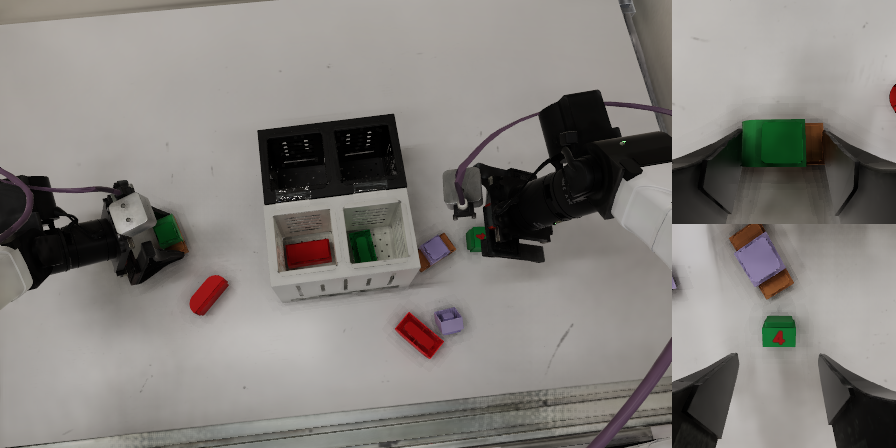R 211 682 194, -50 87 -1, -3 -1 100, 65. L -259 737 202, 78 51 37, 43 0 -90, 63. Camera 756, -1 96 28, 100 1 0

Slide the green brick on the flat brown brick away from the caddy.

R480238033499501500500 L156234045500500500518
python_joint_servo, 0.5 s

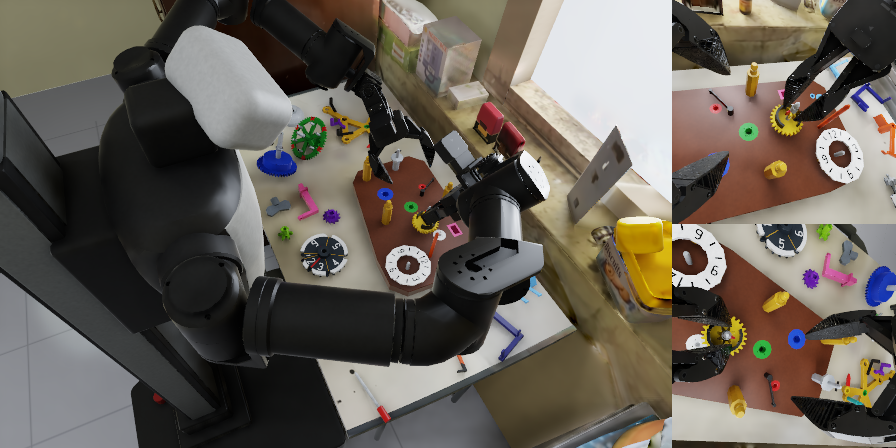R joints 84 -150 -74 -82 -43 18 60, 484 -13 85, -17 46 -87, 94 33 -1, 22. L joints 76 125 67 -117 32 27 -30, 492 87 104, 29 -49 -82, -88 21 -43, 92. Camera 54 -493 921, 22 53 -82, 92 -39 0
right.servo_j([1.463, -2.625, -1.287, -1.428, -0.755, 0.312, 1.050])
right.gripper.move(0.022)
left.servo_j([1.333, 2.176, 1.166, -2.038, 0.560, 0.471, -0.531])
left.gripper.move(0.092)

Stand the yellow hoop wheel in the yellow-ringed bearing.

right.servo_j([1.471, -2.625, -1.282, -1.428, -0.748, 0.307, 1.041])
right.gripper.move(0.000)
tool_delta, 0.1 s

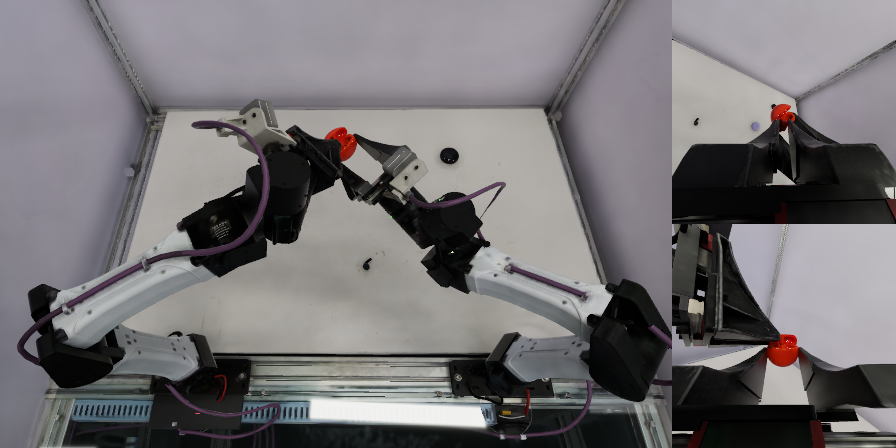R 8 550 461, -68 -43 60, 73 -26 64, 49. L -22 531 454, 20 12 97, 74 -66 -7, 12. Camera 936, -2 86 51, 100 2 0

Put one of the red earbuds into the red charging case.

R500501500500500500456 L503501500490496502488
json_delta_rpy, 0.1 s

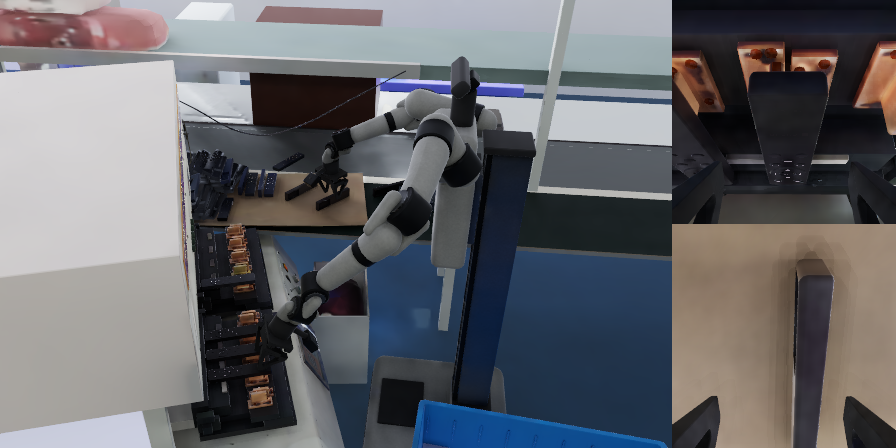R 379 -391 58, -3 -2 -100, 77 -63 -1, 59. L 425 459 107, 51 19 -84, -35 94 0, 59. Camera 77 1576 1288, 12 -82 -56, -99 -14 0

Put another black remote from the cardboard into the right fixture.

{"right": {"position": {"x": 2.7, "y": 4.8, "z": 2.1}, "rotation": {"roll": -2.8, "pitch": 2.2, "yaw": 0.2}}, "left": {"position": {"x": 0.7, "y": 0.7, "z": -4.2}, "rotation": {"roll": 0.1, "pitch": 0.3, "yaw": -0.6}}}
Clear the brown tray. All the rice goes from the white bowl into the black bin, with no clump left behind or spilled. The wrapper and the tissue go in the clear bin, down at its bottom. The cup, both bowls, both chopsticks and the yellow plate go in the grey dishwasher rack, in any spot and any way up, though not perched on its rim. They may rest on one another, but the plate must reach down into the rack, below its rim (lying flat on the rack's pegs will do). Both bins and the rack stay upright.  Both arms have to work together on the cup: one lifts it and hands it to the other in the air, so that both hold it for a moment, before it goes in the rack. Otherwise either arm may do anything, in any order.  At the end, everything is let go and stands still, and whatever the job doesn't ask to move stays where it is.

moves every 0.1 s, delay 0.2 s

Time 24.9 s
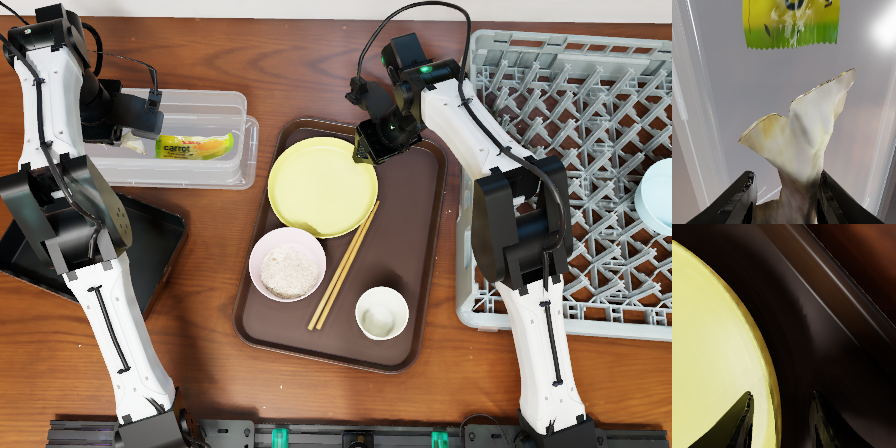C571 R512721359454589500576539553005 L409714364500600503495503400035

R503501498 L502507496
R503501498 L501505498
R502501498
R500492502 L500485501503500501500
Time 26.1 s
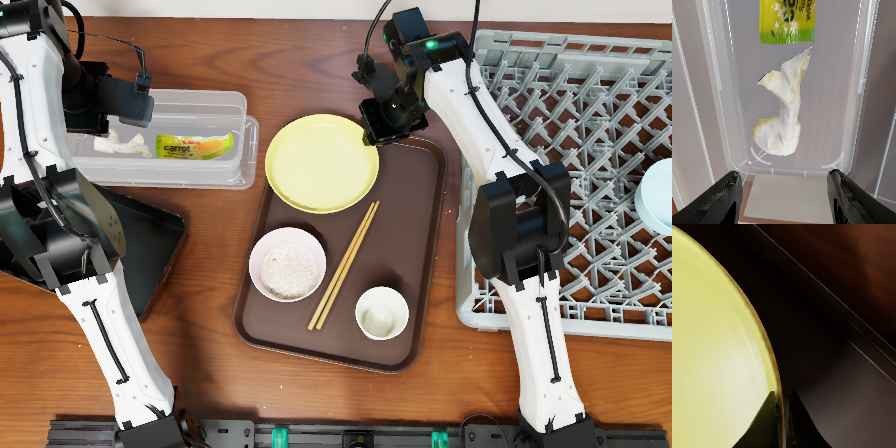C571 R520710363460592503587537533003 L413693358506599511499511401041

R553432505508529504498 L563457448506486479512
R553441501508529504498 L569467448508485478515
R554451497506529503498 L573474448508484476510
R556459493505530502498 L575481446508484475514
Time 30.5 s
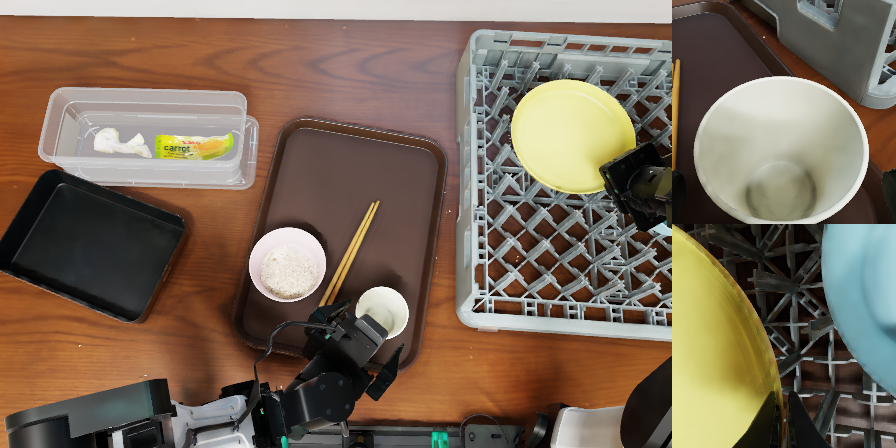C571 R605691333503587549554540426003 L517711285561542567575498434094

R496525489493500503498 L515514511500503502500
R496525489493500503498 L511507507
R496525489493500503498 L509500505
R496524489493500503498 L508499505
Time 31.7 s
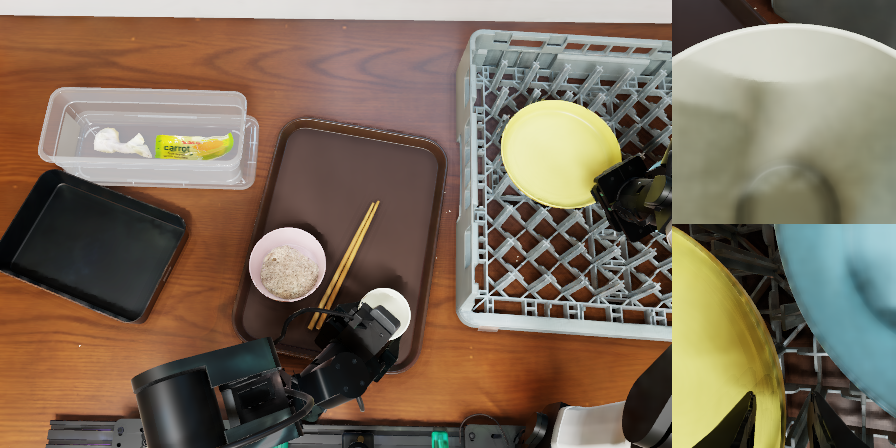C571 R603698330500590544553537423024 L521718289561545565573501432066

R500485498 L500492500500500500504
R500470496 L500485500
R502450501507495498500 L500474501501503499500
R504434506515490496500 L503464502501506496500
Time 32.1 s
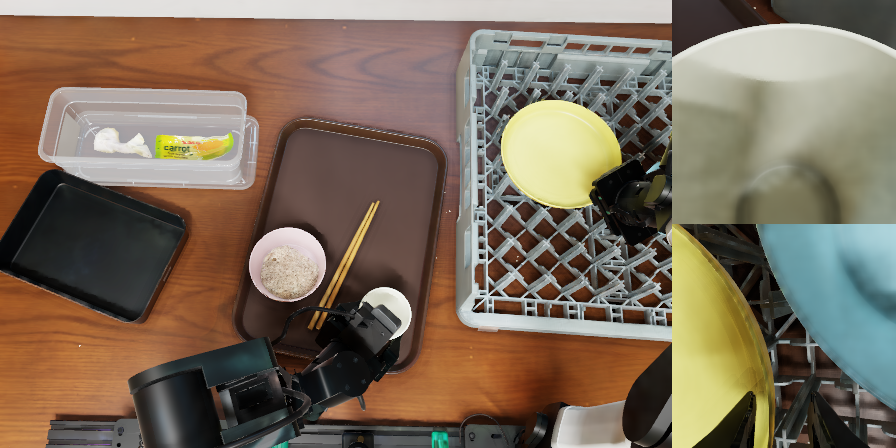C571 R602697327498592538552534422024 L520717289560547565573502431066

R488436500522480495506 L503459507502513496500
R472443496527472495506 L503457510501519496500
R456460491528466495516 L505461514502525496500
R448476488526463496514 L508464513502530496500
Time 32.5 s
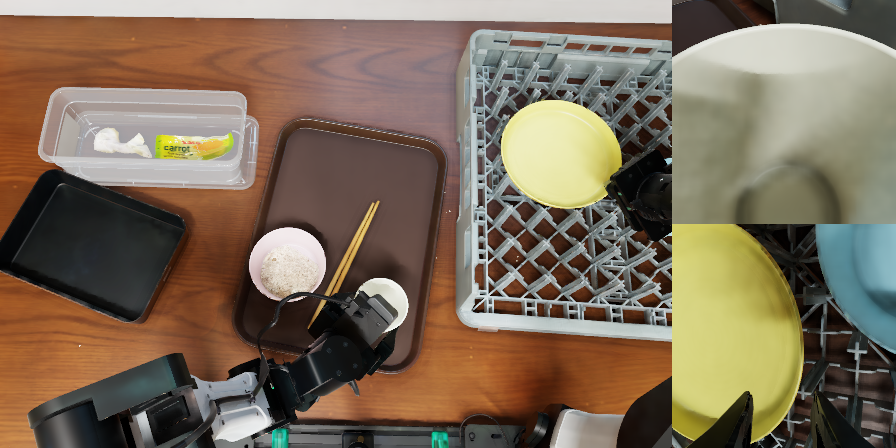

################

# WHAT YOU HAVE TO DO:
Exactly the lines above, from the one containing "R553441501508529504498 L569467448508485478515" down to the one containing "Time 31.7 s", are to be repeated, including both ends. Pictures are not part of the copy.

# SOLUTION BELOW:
R553441501508529504498 L569467448508485478515
R554451497506529503498 L573474448508484476510
R556459493505530502498 L575481446508484475514
Time 30.5 s
C571 R605691333503587549554540426003 L517711285561542567575498434094

R496525489493500503498 L515514511500503502500
R496525489493500503498 L511507507
R496525489493500503498 L509500505
R496524489493500503498 L508499505
Time 31.7 s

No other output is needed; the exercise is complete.